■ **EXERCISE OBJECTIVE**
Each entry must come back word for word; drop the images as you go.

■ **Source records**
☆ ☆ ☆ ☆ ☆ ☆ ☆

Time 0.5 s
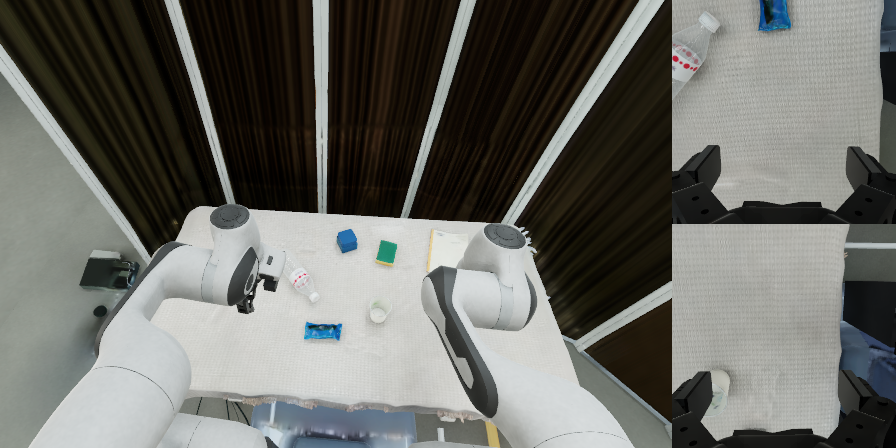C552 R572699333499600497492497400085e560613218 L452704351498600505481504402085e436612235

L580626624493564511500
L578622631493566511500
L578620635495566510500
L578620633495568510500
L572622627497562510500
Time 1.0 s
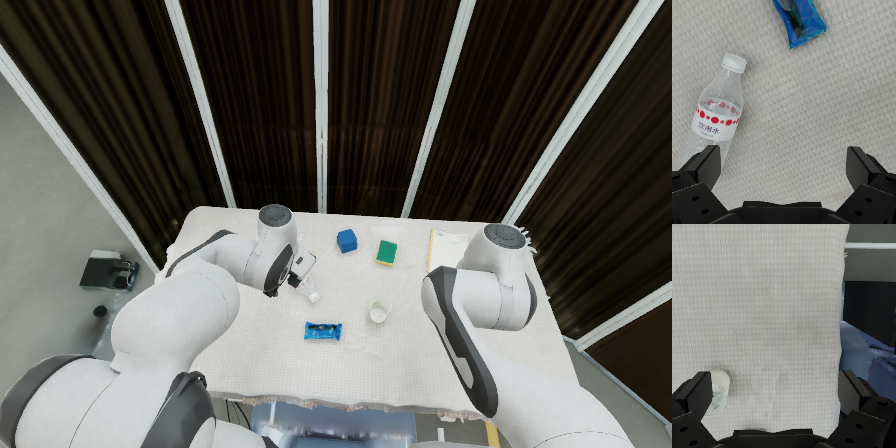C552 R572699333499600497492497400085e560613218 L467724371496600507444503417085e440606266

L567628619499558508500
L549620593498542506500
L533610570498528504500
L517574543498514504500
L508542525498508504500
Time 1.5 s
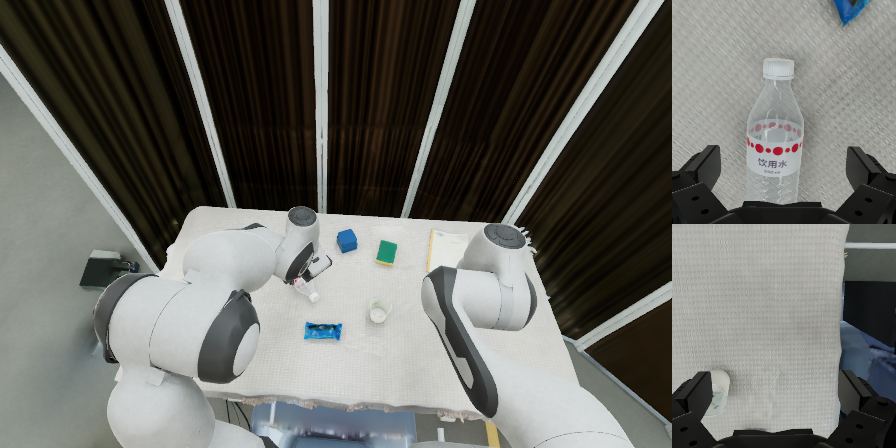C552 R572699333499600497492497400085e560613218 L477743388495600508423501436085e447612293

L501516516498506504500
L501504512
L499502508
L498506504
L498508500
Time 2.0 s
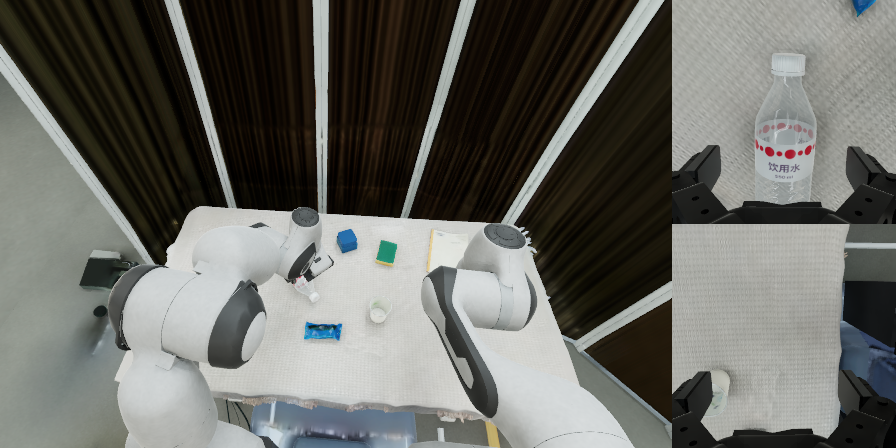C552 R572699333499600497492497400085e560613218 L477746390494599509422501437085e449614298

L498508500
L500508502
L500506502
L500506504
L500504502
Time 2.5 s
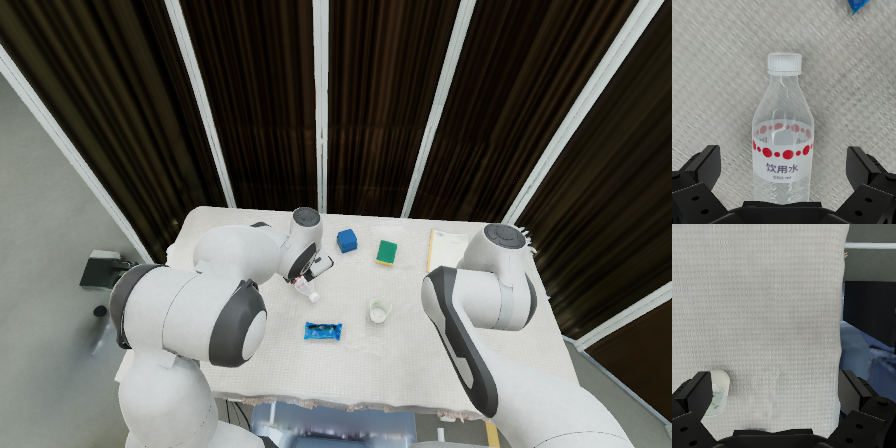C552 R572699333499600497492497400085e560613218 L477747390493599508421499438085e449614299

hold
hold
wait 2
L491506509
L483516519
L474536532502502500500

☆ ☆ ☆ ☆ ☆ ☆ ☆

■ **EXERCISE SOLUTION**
Time 0.5 s
C552 R572699333499600497492497400085e560613218 L452704351498600505481504402085e436612235

L580626624493564511500
L578622631493566511500
L578620635495566510500
L578620633495568510500
L572622627497562510500
Time 1.0 s
C552 R572699333499600497492497400085e560613218 L467724371496600507444503417085e440606266

L567628619499558508500
L549620593498542506500
L533610570498528504500
L517574543498514504500
L508542525498508504500
Time 1.5 s
C552 R572699333499600497492497400085e560613218 L477743388495600508423501436085e447612293

L501516516498506504500
L501504512
L499502508
L498506504
L498508500
Time 2.0 s
C552 R572699333499600497492497400085e560613218 L477746390494599509422501437085e449614298

L498508500
L500508502
L500506502
L500506504
L500504502
Time 2.5 s
C552 R572699333499600497492497400085e560613218 L477747390493599508421499438085e449614299

hold
hold
wait 2
L491506509
L483516519
L474536532502502500500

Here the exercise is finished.